Forefoot striking puts a higher load on the calves, achilles' heel etc. That's why midfoot striking is currently the most widely proposed footstrike. But it depends a lot on how much the calves resist the heel touching the ground.
If you want to transition to midfoot striking: be aware that such a transition phase carries a high injury risk. Be prepared to run much less and listen to your body for niggles. You can also ease into it by intentionally tensing your calves less and less when the forefoot touches the ground.
@@TheSandkastenverbot thanks for your input. I have a flat foot and get mild knee pain. I thought in my case, forefoot striking might make sense. I’m trying to build up resilience in my calves with regular short runs but strained it in the last outing and again a month back. I’ll experiment with the mid foot strike.
@@jaspersquire5931 I've read elsewhere that if you forefoot strike you can concentrate on allowing your heel to 'kiss' the ground, which should relieve some of the stress on the calf and allow the length of your foot to absorb shock. I'm no expert, but from an engineering standpoint it seems to me that if you're flat-footed, you may not have the structural setup to midfoot land - you can't take advantage of the (minimally) collapsing arch and elongation of the Plantar Fascia to absorb impact shock and reduce its transmission up your leg.
@@billlee2726 Right, there's a whole range of degrees of forefoot striking. In the extreme, the heel does not touch the ground at all which is 100% not good for longer runs.
What some trainers like Eric Orton proposes is a very subtle forefoot strike where the forefoot touches the ground first and the heel right afterwards without any resistance from the calves. This is quite close to a midfoot strike.
@@jaspersquire5931 I hope you find your ideal foot strike. I've also started forefoot running because my knees were tender and slowly transitioned to a very subtle forefoot strike and sometimes apply a midfoot strike when my calves are sore.

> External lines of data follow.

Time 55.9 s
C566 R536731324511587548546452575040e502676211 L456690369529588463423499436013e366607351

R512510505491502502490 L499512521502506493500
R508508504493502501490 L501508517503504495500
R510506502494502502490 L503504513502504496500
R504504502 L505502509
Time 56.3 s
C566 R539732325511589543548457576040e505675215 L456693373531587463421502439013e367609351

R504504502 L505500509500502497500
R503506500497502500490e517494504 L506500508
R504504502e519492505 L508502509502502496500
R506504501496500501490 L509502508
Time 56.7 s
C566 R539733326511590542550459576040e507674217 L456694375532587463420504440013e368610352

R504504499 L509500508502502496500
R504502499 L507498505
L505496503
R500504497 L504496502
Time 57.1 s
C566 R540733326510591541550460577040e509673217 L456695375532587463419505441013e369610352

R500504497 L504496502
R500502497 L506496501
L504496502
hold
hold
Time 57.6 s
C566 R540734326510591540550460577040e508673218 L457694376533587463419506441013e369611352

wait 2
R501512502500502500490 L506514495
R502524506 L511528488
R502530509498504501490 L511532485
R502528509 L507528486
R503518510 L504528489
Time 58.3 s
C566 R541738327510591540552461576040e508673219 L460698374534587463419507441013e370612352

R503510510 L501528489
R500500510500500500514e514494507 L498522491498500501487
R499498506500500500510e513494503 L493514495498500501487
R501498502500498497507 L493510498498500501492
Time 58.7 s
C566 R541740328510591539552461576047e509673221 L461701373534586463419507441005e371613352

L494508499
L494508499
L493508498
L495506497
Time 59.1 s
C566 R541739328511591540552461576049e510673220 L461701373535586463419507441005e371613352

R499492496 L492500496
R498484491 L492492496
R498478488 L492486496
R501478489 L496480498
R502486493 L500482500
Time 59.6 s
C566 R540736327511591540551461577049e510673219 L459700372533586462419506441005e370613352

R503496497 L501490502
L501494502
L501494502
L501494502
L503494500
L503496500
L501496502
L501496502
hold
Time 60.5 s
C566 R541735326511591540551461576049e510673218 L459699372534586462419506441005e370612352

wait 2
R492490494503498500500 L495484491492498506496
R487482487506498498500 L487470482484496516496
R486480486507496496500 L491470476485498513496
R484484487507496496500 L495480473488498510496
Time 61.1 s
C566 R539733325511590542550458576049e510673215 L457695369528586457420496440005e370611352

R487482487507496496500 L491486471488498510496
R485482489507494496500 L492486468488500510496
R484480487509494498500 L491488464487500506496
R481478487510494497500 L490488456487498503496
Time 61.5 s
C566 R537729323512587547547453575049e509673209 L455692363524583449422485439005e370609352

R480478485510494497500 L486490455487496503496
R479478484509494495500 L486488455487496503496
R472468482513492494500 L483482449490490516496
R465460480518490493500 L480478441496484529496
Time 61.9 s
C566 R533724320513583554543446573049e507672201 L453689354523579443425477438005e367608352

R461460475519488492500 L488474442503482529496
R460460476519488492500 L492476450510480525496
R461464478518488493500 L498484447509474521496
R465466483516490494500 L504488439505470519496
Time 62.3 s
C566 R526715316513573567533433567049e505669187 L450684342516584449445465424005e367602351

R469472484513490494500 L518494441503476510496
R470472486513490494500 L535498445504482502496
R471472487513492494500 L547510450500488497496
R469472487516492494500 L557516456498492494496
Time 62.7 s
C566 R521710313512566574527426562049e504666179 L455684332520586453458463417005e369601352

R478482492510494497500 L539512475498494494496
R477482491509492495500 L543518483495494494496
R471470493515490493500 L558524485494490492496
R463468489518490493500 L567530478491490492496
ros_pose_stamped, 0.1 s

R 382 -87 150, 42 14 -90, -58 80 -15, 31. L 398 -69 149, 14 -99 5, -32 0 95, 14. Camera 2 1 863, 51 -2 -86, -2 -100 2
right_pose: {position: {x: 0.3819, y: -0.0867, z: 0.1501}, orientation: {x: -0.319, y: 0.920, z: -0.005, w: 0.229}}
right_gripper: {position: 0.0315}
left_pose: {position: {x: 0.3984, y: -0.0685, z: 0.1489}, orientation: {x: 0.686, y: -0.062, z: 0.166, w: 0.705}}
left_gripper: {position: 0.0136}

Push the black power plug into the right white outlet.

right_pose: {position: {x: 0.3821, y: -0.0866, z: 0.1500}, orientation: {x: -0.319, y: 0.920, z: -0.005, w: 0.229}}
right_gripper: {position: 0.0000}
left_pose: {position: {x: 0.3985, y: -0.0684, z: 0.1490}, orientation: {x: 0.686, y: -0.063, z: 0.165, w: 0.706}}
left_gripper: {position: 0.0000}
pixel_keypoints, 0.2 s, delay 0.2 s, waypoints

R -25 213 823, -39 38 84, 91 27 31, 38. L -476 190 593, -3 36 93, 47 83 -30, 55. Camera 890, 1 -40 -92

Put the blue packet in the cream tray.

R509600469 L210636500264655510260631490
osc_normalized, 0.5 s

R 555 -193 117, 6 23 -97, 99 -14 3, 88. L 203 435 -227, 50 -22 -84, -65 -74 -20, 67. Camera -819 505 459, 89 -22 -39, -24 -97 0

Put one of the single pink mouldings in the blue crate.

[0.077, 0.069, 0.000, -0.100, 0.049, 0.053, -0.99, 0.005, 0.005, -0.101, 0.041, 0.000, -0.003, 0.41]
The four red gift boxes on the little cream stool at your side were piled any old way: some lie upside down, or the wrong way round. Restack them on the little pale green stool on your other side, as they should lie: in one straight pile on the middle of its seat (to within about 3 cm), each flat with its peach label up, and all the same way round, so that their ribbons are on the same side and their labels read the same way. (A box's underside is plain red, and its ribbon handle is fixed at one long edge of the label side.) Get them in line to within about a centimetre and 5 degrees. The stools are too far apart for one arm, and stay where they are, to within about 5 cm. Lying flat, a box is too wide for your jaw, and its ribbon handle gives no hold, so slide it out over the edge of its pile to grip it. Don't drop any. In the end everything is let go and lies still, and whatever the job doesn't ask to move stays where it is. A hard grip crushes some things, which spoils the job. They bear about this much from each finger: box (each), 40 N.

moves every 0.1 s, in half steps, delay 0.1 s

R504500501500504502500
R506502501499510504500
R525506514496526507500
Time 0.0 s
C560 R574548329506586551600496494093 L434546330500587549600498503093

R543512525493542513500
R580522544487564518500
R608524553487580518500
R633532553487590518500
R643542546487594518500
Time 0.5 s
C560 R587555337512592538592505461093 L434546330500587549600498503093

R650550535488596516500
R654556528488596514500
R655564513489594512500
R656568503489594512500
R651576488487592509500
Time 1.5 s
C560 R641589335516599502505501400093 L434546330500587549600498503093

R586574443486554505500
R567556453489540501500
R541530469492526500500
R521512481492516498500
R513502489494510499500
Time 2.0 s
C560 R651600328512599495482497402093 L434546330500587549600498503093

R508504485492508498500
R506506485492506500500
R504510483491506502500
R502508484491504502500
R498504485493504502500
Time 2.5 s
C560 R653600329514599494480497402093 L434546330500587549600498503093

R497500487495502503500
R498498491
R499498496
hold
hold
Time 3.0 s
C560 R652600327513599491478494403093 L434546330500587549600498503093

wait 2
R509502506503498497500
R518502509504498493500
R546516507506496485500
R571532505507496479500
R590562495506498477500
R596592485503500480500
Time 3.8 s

A good long term solution is to "strengthen the knees". This includes strengthening the whole kinetic chain from the feet to the glutes. The glutes can take load off your knees just like your calves do with forefoot running. And these muscles are needed to have the knees move in the right plane without moving sideways.
With flat feet the knees might move inwards a bit (x-feet).
'3 running form hacks nobody will tell you about' and than continues with 3 different people telling you about them.
effortless running is an oxymoron...
You are telling us about them 😂
Helpful presentation. However, anti-glare coating on the eyeglasses would result in mitigating distracting reflections.
first time anyone considered different body types. Big impact!!